# recreating in matlab Butterworth Filter filter response

There is a manual which presents a filter response. In the video they present a formula and a plot of the response. However when I tried to implement it in MATLAB I get a totally different plot. Where did I go wrong implementing this formula? Thanks.

clc
clear all
s=0:0.01:50;
H=1./((s/20.01).^4+2.6131*(s/20.01).^3+3.4142*(s/20.01).^2+2.6131*(s/20.01)+1);
plot(s,20*log10(abs(H)))


I was hesitant to answer your question because it shows that you need to review the basics. However, hopefully this will encourage you to do just that!

The $$s$$ in $$H(s)$$ is a complex number $$s = \sigma + j\omega$$ where $$\sigma$$, the real part, represents a damping factor and $$j\omega$$, the imaginary part, represents an oscillatory component (for which $$\omega$$ is the angular frequency).
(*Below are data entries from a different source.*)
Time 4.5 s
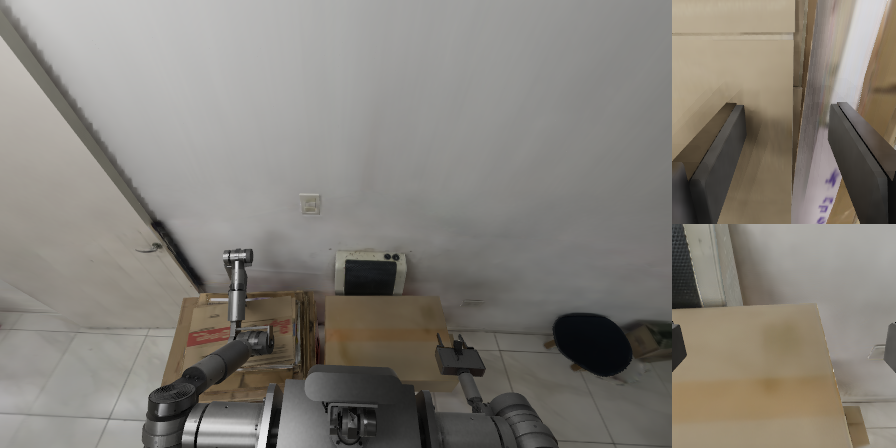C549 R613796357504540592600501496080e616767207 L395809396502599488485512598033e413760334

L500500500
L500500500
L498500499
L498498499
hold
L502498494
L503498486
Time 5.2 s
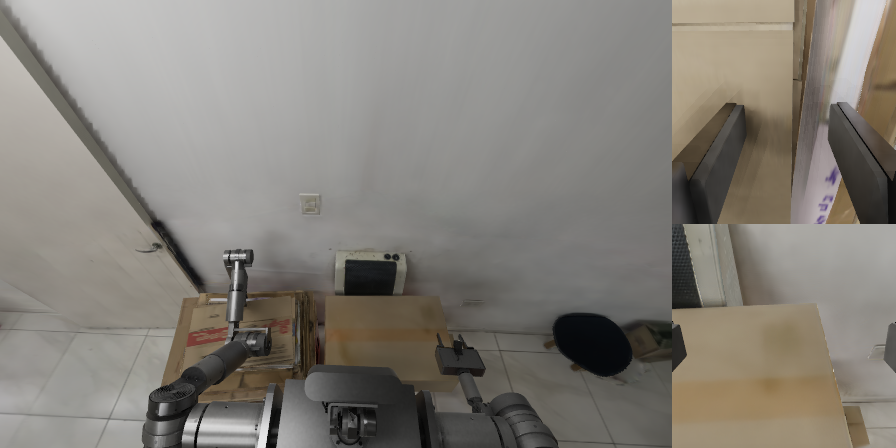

For sinusoidal steady-state analysis, we are interested in the behavior of the system at different frequencies but without the damping effect ($$\sigma = 0$$).

With that said, you only need minimal changes to your script:

omega = 0:0.01:50;
s = 1i * omega;


• Hello, i have attached the updated code ,however its not giving the result. also ,i am new to he forum ,how do i put code in comment? 'clc clear all w=0:0.01:50; s=1i*w; H=1./((s/20.01).^4+2.6131*(s/20.01).^3+3.4142*(s/20.01).^2+2.6131*(s/20.01)+1); plot(s,20*log10(abs(H)))' Dec 30, 2023 at 9:20
• Code can be rendered with  before and after. Your last line should have $\omega$ for the x-axis: plot(w, 20*log10(abs(H)))`.
– Jdip
Dec 30, 2023 at 9:25